ORDERED that the order dated June 4, 2018, is affirmed insofar as appealed from, without costs or disbursements.

The parties, who were never married, have a daughter and a son, born in 2003 and 2012, respectively.  Pursuant to an order of the Family Court dated January 26, 2015 (hereinafter the January 2015 order), made after an inquest, the mother was awarded sole legal and physical custody of the children, with parental access to the father as agreed upon between the parties.  Although the parties disagree as to whether the father consistently exercised his biweekly parental access with the children, they agree that the father and the children have a loving relationship.  The parties further agree that the father regularly attended the daughter's school functions, including concerts and track meets.  In June 2017, the mother advised the father that she planned to move to Florida with the children, and she moved to Florida with the children in July 2017.

The father filed a petition, inter alia, to modify the January 2015 order so as to award him sole legal and physical custody of the children.  In response, the mother filed a petition to modify the January 2015 order so as to permit her to move to Florida with the children.  After a four-day hearing, the Family Court issued an order dated June 4, 2018, granting that branch of the father's petition which was to modify the January 2015 order to the extent of awarding the parties joint legal custody of the children.  In addition, the court, inter alia, denied the mother's petition for permission to relocate to Florida with the children, and directed the mother to enroll the children in school in Orange County, New York. The mother appeals.

“When reviewing a custodial parent's petition for permission to relocate, the court's primary focus must be on the best interests of the child” (Matter of Tayson v. Degraft–Johnson, 157 A.D.3d 703, 704, 68 N.Y.S.3d 501;  see Matter of Tropea v. Tropea, 87 N.Y.2d 727, 739, 642 N.Y.S.2d 575, 665 N.E.2d 145).  “The parent seeking to relocate bears the burden of establishing by a preponderance of the evidence that the proposed move would be in the child's best interests” (Matter of Tayson v. Degraft–Johnson, 157 A.D.3d at 704, 68 N.Y.S.3d 501;  see Bjornson v.
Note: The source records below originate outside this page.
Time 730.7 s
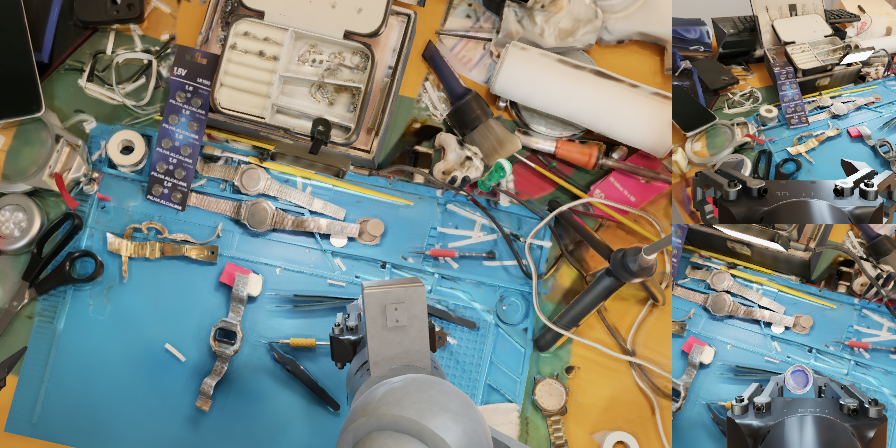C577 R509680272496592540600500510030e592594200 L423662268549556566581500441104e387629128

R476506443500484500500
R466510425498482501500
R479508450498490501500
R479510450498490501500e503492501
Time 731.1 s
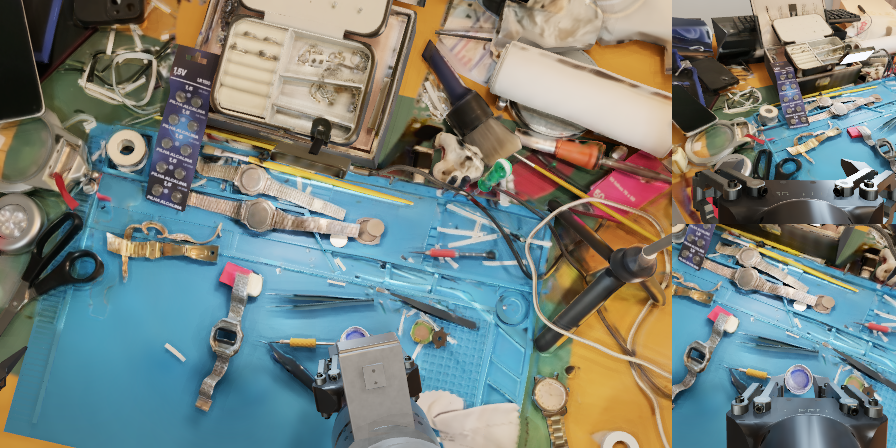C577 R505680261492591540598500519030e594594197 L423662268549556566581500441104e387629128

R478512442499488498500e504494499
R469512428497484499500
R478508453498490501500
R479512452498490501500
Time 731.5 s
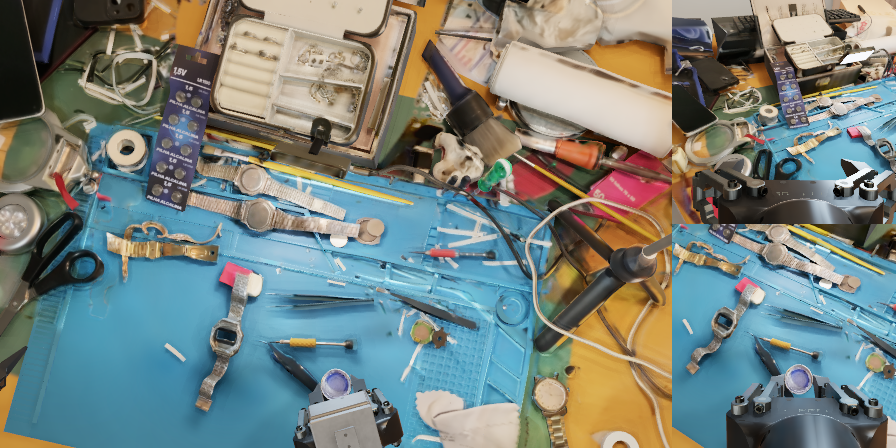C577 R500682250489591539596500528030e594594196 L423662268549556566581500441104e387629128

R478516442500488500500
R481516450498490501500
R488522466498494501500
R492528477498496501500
Bjornson, 38 A.D.3d 816, 816–817, 831 N.Y.S.2d 336).  When evaluating whether the proposed move would serve the children's best interests, the factors to be considered include, but are not limited to (1) each parent's reasons for seeking or opposing the move;  (2) the quality of the relationships between the children and the custodial and noncustodial parents;  (3) the impact of the move on the quantity and quality of the children's future contact with the noncustodial parent;  (4) the degree to which the custodial parent's and children's lives may be enhanced economically, emotionally, and educationally by the move;  and (5) the feasibility of preserving the relationship between the noncustodial parent and children through suitable visitation arrangements (see Matter of Tropea v. Tropea, 87 N.Y.2d at 740–741, 642 N.Y.S.2d 575, 665 N.E.2d 145;  Matter of Karen H. v. Maurice G., 101 A.D.3d 1005, 1006–1007, 956 N.Y.S.2d 154).  However, “the impact of the move on the relationship between the child[ren] and the noncustodial parent will remain a central concern” (Matter of Tropea v. Tropea, 87 N.Y.2d at 739, 642 N.Y.S.2d 575, 665 N.E.2d 145).
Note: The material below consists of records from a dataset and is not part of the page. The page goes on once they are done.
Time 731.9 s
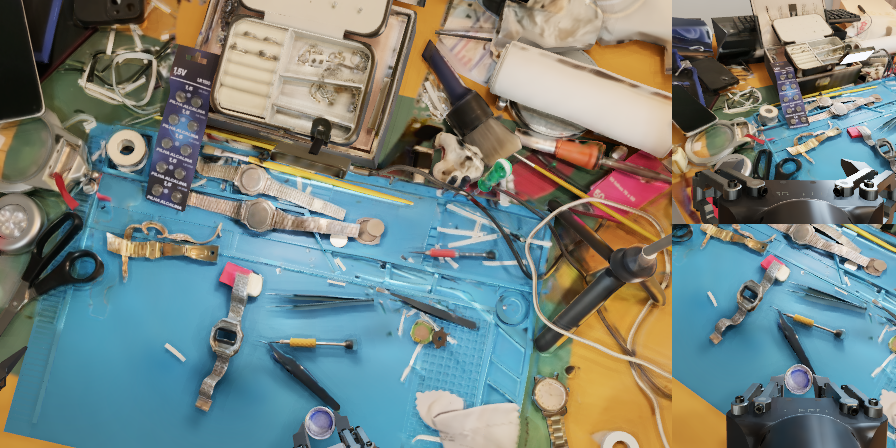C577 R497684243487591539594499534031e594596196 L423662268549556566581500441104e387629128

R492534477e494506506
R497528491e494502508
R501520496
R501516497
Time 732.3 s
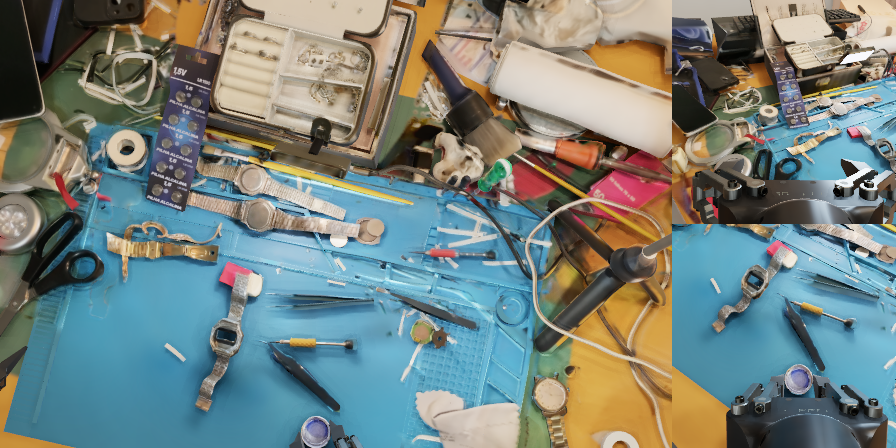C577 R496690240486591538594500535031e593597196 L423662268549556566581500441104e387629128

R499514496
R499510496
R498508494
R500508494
Inasmuch as “[t]he weighing of these various factors requires an evaluation of the testimony, character and sincerity of all the parties involved” (Eschbach v. Eschbach, 56 N.Y.2d 167, 173, 451 N.Y.S.2d 658, 436 N.E.2d 1260), the Family Court's determinations are entitled to deference (see Matter of Tayson v. Degraft–Johnson, 157 A.D.3d at 704, 68 N.Y.S.3d 501).  However, this Court's authority in custody determinations is as broad as that of the hearing court (see Matter of Louise E.S. v. W. Stephen S., 64 N.Y.2d 946, 947, 488 N.Y.S.2d 637, 477 N.E.2d 1091), and while we are mindful that the hearing court has an advantage in being able to observe the demeanor and assess the credibility of witnesses, the hearing court's determination will not be affirmed if it lacks a sound and substantial basis in the record (see Matter of Karen H. v. Maurice G., 101 A.D.3d at 1006, 956 N.Y.S.2d 154).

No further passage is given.